Former Clerk to Circuit Judge Kyle Duncan

Tiffany currently is an Associate at the appellate firm Consovoy McCarthy PLLC. She assists clients with a variety of litigation and appellate matters that encompass constitutional law, administrative law, and commercial litigation.

Before joining the firm, she was a law clerk to Judge Kyle Duncan of the U.S. Court of Appeals for the Fifth Circuit. She previously served as a Legal Policy Analyst at the Heritage Foundation, where she researched and wrote about the courts, judicial nominations, and various constitutional issues. She also co-hosted Heritage's SCOTUS 101 podcast. She earned her B.A. magna cum laude in Politics from Hillsdale College, and her J.D. from the Antonin Scalia Law School at George Mason University.

David Rosenthal

Former Clerk to Circuit Judge Joel Carson, District Judge James Teilborg, and District Judge Benjamin J. Beaton

David Rosenthal is an Associate in the Firm’s White Collar Defense & Government Investigations Practice Group. Prior to joining Brown Rudnick, David served as a Law Clerk to the Honorable Joel M. Carson III, US Court of Appeals for the Tenth Circuit; the Honorable Benjamin J. Beaton, US District Court of the Western District of Kentucky; and the Honorable James A. Teilborg, US District Court of the District of Arizona. Previously, he was a visiting legal fellow at The Heritage Foundation where he wrote legal memoranda and articles on criminal law and federal regulatory issues.

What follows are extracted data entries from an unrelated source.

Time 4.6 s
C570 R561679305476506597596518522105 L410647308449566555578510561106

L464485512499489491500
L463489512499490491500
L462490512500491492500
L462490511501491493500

While at the University of Arizona James E. Rogers College of Law, David was a symposium editor for the Harvard Journal of Law & Public Policy and marketing manager of the Arizona Law Review. He was a member of the Order of the Coif.

Megan Lacy Owen

Former Clerk to Justice Brett Kavanaugh, Circuit Judge Diarmuid O'Scannlain, and District Judge Sidney Fitzwater

Megan was previously an advisor in the Office of White House Counsel and counsel to Senator Charles E. Grassley, then chairman of the United States Senate Committee on the Judiciary. She also served as senior advisor to the general counsel at the U.S. Department of the Treasury, where she advised on litigation matters, including appeals, and on financial services, consumer protection, and health care regulations.

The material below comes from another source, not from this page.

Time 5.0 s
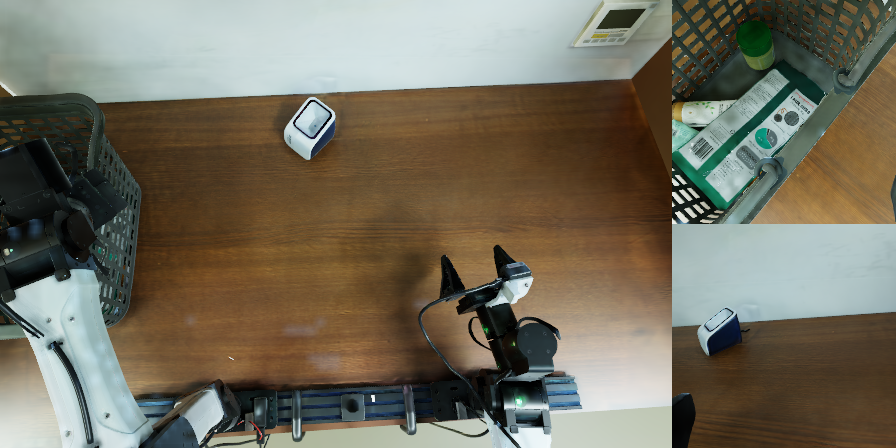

Megan was a law clerk to Justice Brett M. Kavanaugh of the United States Supreme Court, Judge Diarmuid O’Scannlain of U.S. Court of Appeals for the Ninth Circuit and Judge Sidney Fitzwater of U.S. District Court for the Northern District of Texas.

Sherif Girgis

Former Clerk to Justice Samuel Alito and Circuit Judge Thomas Griffith

Sherif was previously a Research Scholar at the Witherspoon Institute. He is a 2008 Phi Beta Kappa and summa cum laude graduate of Princeton, from which he went on to earn a master’s degree in moral, political, and legal philosophy from the University of Oxford as a Rhodes Scholar, then a PhD in philosophy from Princeton, and a J.D. from Yale Law School, where he served as an editor of the Yale Law Journal. He is coauthor of two books: What Is Marriage? Man and Woman: A Defense (2012) and Debating Religious Liberty, Tolerance, and Bigotry (2017). Sherif was a law clerk to Justice Samuel Alito of the United States Supreme Court and Judge Thomas Griffith of the U.S. Court of Appeals for the D.C. Circuit.